Beginning with Great Expectations, this essay explores the relationship between money and representation in nineteenth-century literature through two major Victorian novelists: Charles Dickens and George Gissing. It argues that money is both ubiquitous and complex in their writing, and that it simultaneously provokes and resists attempts at literary representation. Money is first shown to be central to the complex of guilt and desire that drives Great Expectations. The discussion then turns to Mr Merdle and Mr Lorry, bankers who appear in Dickens’s novels Little Dorrit and A Tale of Two Cities respectively. They are read as representing two different sides of money, the public/fantastical and the private/intimate, which cannot be effectively combined in a single character. The final part of the essay considers Gissing’s response to Dickens, arguing that Gissing attempts, in novels such as The Nether World and The Odd Women, to correct what he saw as Dickens’s incomplete realism through a renewed focus on the harsh realities of economic life. The limited horizons of Gissing’s characters are so overwhelming, however, that they dominate his narrative vision, meaning the very attention to money that is supposed to make Gissing’s fiction more realistic also restricts the representative range of his writing.

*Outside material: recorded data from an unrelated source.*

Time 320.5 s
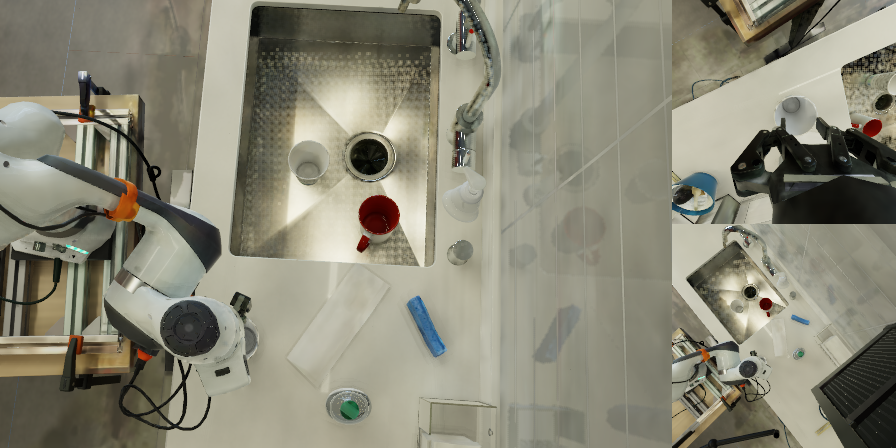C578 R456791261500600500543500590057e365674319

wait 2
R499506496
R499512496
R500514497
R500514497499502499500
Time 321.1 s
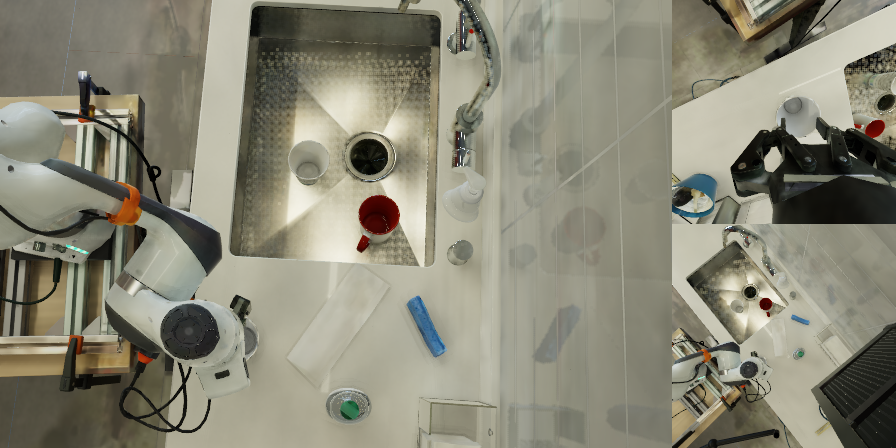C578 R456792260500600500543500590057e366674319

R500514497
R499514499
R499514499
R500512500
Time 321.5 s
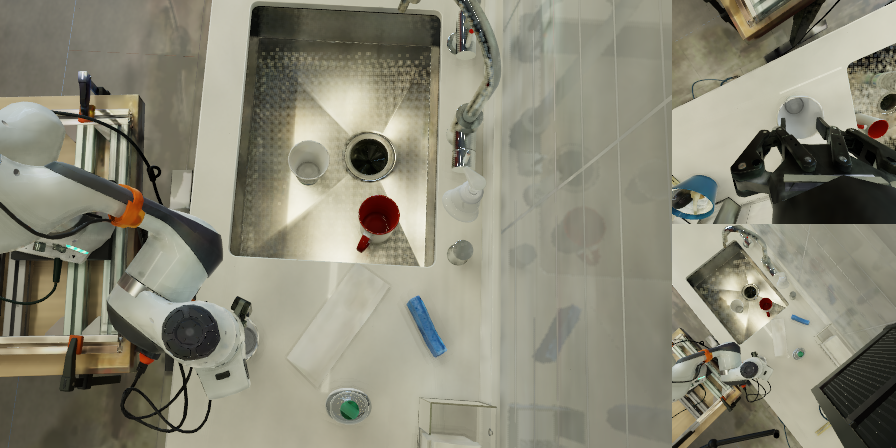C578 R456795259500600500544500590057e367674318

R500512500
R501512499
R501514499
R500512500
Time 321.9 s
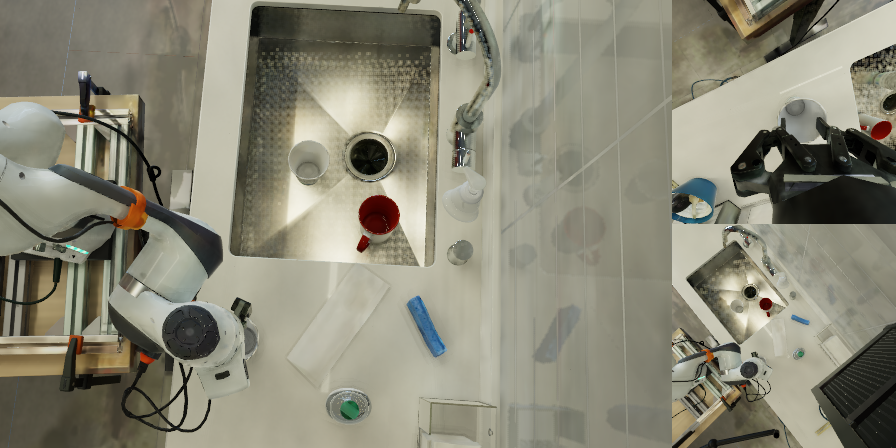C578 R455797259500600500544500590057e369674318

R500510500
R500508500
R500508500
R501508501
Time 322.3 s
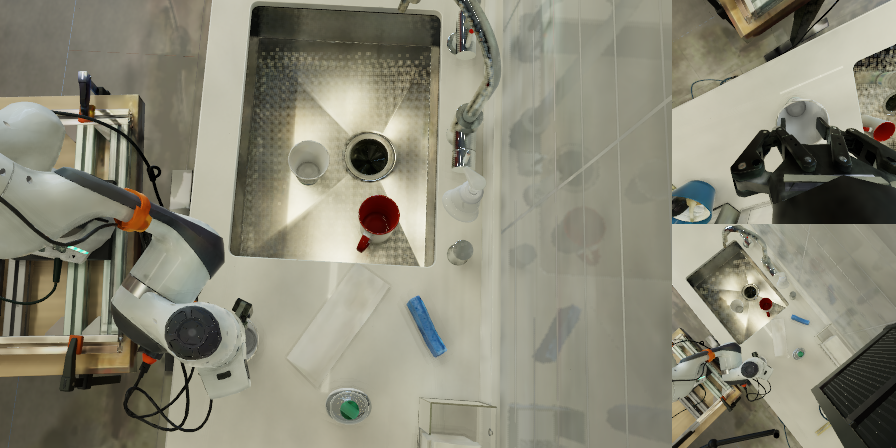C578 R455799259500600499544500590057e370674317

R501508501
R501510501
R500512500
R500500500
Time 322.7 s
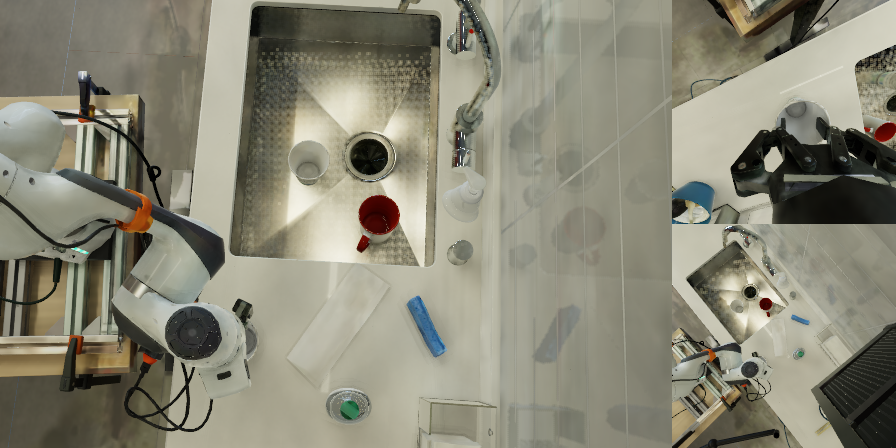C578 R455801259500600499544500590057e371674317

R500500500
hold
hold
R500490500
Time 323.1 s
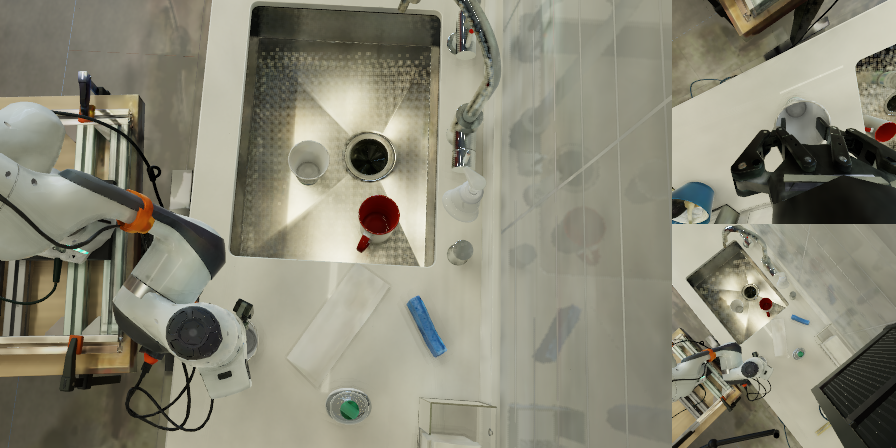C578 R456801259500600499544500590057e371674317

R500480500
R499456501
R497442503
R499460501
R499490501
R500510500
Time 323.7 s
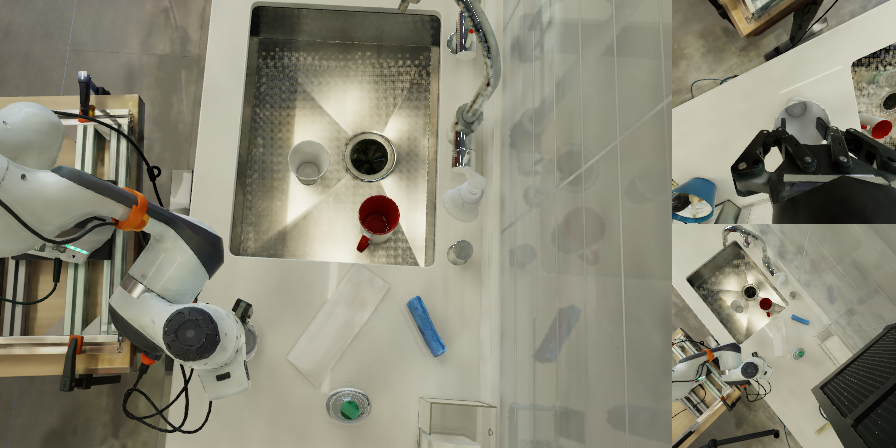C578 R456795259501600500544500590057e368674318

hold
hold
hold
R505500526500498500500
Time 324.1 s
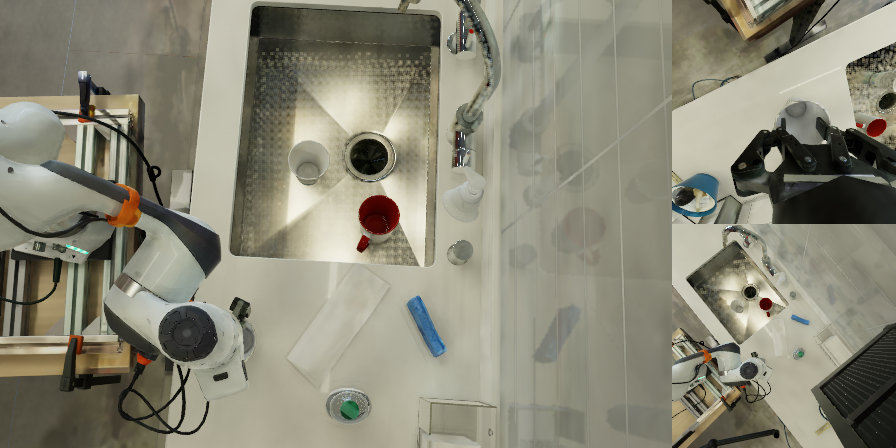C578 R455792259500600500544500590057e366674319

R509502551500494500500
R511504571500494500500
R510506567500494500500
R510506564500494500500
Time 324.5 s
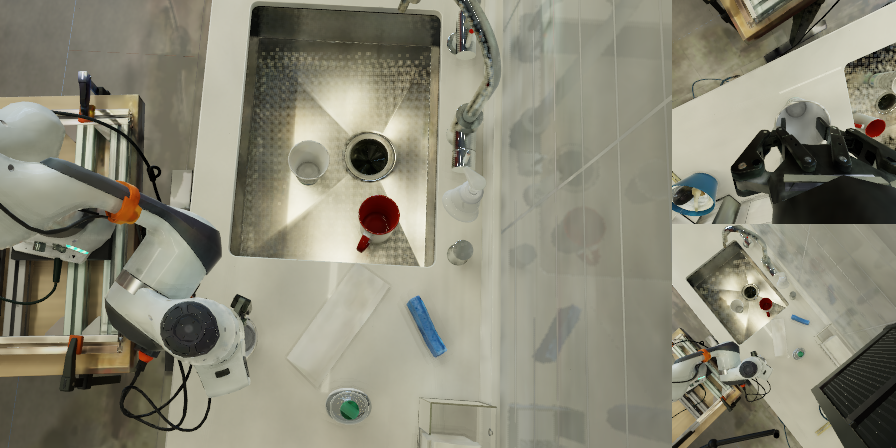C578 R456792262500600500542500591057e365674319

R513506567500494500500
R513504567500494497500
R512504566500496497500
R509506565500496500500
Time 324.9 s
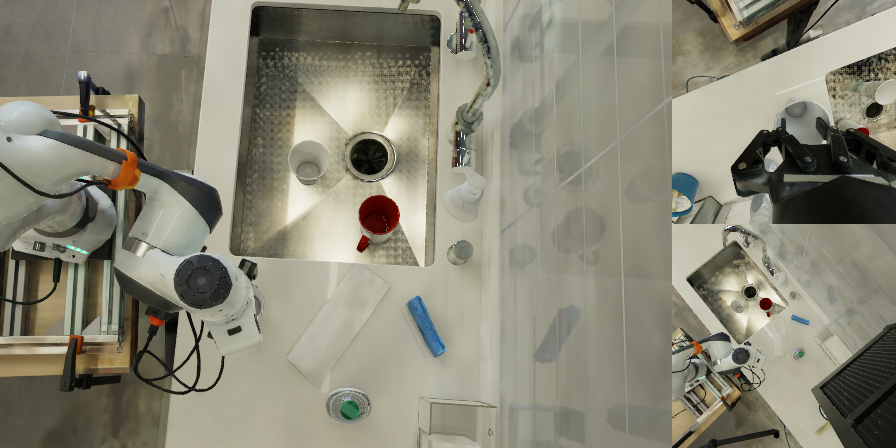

This essay examines the contemporary UK publishing scene, foregrounding women’s participation in it as readers, writers and publishing professionals. As historians of feminist publishing have noted, women have always figured in the book business in numbers. At the turn of the millennium, publishing was figured by many as an industry in which women dominated, but, as the first section of this essay sets out, this situation has shifted. I show the ways that women’s status in the mainstream industry has, more recently, fallen back, before turning to look at the women writers who have risen to the top of the bestseller lists in the twenty-first century, examining the ways in which they are presented and their work received. Finally I examine the reader experience, and the relationship(s) between the book consumer and the publisher, and whether there is a gendered exchange in this dynamic. In particular I look at the way the books that we read are curated by the publishing industry, and women’s role within this: as editors, reviewers, retailers and recommenders of female authorship. I will demonstrate that gender continues to have a profound effect on the ways in which literature is both produced and consumed.